You probably **don't need** superharness if you only ever run a single agent interactively and don't switch between sessions.

### What you need to use it

| Feature | Requirements |
|---------|-------------|
| Core protocol (contracts, handoffs, ledger) | `bash`, `python3` |
| Agent shortcuts (`shux`) | + `claude` or `codex` CLI |
| Background auto-dispatch | + launchd (macOS) or systemd (Linux) |
| Browser dashboard | + `python3 -m http.server` (built-in) |

**You can start with just the core** and add agent CLIs and background services later. `--print-only` mode lets you preview every dispatch without launching anything.

---

## Platform Support

**Cross-platform: macOS, Linux, Windows.** All user-facing commands are Python and work everywhere `python3` is available. CI runs on all three platforms.

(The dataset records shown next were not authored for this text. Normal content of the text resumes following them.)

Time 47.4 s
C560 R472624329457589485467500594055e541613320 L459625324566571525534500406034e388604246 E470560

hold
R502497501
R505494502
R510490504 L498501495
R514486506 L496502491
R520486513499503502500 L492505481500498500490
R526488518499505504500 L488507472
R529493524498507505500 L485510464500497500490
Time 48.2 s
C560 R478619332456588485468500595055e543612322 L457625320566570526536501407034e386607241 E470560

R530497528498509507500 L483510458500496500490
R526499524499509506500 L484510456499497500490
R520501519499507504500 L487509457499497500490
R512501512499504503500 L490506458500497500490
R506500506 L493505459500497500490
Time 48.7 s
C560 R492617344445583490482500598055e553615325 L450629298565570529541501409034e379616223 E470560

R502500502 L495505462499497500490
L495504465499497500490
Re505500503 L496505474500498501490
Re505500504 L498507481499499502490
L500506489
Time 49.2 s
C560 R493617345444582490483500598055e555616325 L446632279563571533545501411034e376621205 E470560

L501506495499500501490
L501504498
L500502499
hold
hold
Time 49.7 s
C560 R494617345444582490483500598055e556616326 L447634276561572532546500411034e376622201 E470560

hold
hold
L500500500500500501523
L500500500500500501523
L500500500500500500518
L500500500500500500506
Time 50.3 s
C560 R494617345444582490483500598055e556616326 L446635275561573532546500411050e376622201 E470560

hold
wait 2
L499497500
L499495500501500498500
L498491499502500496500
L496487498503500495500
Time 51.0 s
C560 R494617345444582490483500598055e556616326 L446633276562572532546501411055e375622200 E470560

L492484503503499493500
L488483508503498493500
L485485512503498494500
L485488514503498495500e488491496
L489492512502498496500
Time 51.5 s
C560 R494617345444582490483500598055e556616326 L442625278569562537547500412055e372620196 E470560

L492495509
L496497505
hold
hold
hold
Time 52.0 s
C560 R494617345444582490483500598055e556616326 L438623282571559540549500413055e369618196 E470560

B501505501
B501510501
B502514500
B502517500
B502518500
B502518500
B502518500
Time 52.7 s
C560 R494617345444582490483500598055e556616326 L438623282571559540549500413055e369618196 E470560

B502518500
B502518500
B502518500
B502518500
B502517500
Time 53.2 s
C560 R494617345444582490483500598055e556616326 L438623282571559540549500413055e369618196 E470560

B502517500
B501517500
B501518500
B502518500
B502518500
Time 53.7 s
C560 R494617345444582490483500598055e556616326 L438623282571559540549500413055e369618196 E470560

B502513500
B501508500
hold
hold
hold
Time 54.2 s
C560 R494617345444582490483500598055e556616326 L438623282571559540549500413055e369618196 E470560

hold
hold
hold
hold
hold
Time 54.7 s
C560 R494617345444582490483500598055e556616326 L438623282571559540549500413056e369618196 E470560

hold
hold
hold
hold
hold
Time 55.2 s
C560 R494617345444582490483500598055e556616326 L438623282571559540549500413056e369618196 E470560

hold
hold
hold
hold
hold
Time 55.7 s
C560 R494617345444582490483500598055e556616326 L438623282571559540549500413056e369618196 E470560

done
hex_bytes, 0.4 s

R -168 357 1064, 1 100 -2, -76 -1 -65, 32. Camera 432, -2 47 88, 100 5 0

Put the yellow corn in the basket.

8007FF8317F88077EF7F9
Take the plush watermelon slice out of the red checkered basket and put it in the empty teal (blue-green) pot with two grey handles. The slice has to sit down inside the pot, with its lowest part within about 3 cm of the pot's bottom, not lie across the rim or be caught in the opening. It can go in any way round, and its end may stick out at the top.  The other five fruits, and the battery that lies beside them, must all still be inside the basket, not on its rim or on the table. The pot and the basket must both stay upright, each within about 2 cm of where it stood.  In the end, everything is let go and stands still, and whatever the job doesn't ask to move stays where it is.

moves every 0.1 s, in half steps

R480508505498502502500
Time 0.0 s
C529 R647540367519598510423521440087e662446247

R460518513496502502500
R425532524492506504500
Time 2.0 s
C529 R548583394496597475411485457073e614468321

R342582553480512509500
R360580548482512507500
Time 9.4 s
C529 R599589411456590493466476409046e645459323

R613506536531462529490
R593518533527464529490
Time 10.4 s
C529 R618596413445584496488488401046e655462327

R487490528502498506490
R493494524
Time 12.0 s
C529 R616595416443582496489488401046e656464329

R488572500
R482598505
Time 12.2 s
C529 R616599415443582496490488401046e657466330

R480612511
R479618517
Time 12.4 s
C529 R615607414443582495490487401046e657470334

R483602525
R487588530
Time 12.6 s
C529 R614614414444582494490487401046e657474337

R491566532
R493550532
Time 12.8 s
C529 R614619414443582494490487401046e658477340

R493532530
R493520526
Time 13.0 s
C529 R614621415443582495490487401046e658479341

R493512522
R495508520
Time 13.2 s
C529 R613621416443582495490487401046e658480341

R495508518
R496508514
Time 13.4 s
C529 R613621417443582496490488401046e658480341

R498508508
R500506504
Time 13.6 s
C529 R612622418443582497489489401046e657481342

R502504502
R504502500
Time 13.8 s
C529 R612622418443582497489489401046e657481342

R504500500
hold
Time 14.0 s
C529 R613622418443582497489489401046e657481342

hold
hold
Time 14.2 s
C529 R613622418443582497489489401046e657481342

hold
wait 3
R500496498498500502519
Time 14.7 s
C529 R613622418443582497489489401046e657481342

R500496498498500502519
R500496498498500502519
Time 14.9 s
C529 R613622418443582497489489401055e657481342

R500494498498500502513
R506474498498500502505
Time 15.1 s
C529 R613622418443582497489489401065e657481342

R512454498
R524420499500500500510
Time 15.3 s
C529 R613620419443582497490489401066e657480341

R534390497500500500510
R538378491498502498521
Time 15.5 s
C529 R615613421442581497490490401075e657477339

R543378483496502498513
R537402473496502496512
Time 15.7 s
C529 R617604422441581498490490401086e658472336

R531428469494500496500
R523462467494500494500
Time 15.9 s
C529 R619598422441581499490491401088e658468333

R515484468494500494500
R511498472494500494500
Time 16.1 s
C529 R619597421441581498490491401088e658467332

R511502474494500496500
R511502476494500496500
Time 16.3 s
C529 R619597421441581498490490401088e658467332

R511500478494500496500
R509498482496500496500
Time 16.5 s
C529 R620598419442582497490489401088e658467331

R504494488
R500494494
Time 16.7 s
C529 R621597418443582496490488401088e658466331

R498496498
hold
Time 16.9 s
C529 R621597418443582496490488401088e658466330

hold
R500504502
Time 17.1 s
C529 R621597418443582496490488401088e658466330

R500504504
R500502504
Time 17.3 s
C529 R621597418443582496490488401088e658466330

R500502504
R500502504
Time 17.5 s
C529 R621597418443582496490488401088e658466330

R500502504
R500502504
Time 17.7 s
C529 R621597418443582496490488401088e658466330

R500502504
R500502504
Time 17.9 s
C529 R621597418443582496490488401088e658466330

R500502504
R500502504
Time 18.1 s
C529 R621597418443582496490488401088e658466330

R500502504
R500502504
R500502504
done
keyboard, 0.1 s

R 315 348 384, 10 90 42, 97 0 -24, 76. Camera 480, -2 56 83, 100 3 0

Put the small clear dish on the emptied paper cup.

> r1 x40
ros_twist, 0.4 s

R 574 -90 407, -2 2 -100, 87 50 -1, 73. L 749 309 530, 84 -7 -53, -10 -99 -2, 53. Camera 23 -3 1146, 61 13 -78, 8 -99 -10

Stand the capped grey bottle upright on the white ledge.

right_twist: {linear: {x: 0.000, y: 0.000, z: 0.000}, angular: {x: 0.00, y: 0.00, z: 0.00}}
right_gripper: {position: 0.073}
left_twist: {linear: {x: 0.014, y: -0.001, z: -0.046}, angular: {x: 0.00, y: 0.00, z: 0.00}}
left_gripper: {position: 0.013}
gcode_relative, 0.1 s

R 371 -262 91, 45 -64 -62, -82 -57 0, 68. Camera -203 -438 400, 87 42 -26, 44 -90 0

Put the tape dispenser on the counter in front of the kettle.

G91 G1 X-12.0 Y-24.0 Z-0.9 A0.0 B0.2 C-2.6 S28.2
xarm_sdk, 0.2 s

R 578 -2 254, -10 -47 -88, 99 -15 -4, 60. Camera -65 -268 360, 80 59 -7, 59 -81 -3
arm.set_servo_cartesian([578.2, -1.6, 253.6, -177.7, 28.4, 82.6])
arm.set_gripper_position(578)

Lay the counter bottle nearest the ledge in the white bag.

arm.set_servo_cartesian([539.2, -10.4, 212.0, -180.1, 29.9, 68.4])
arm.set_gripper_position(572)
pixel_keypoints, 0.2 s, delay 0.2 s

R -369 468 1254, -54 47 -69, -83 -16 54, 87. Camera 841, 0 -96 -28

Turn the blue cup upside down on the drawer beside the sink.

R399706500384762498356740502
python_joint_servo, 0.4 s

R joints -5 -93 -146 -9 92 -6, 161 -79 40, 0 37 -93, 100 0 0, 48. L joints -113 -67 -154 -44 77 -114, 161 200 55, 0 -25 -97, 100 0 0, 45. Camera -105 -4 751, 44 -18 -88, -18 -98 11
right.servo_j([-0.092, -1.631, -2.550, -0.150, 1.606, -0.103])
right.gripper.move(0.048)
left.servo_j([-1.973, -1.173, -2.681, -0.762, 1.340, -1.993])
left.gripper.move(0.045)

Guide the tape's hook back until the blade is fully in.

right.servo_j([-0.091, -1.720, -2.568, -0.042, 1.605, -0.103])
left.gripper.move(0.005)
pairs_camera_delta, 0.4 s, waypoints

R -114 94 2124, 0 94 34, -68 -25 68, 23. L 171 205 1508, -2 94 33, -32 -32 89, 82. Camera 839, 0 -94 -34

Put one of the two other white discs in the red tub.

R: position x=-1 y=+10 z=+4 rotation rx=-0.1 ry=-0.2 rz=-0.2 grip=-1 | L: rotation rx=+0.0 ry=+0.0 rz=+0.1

- **Background watcher** has automated service installers for macOS (`launchd`), Linux (`systemd`), and Windows (Task Scheduler via `schtasks.exe`). `superharness watch --foreground` works everywhere as an alternative.

## Prerequisites

- `python3` 3.11+ + `pyyaml` — `uv sync --dev` (or `pip install pyyaml click ruamel.yaml`)
- `bash` — only needed for macOS/Linux watcher service install scripts; not required on Windows or for any core commands
- `claude` CLI (for Claude delegation commands): `npm install -g @anthropic-ai/claude-code`
- `codex` CLI (for Codex delegation commands): `npm install -g @openai/codex`
- macOS `launchd` or Linux `systemd` for background watcher (see Platform Support); `--foreground` mode works everywhere

---

## Project Runtime State

Per-project state lives in `.superharness/`:

```text
.superharness/
├── contract.yaml          # tasks, decisions, failures
├── handoffs/              # session handoff state
├── ledger.md              # append-only event log
├── decisions.yaml         # cross-agent ADRs
├── failures.yaml          # failure memory
└── inbox.yaml             # dispatch queue
```

**Architecture details:** [docs/ARCHITECTURE.md](docs/ARCHITECTURE.md)

---

## Repository Layout

```text
superharness/
├── superharness            # thin Bash shim → delegates to Python
├── src/superharness/       # Python CLI + engine + command modules
├── protocol/              # protocol spec + templates
├── adapters/              # Claude/Codex adapter assets
├── scripts/               # launchd installer + CI guard scripts
├── docs/                  # architecture and user guide
├── tests/                 # unit/integration/e2e tests
└── CHANGELOG.md
```

---

## Security Note

The background watcher enables **unattended execution** (agents run without human supervision). This is powerful but requires explicit confirmation:

**macOS (launchd):**
```bash
bash scripts/install-launchd-inbox-watcher.sh \
  --project /path/to/project \
  --interval 30 \
  --confirm-non-interactive yes \
  --confirm-skip-permissions yes
```

**Linux (systemd):**
```bash
CONFIRM_NON_INTERACTIVE=yes bash scripts/install-systemd-inbox-watcher.sh \
  --project /path/to/project \
  --interval 30
```

**Read the full threat model:** [SECURITY.md](SECURITY.md)

---

## Current Version

Current version: **v1.29.0**

See [CHANGELOG.md](CHANGELOG.md) for the full iteration log.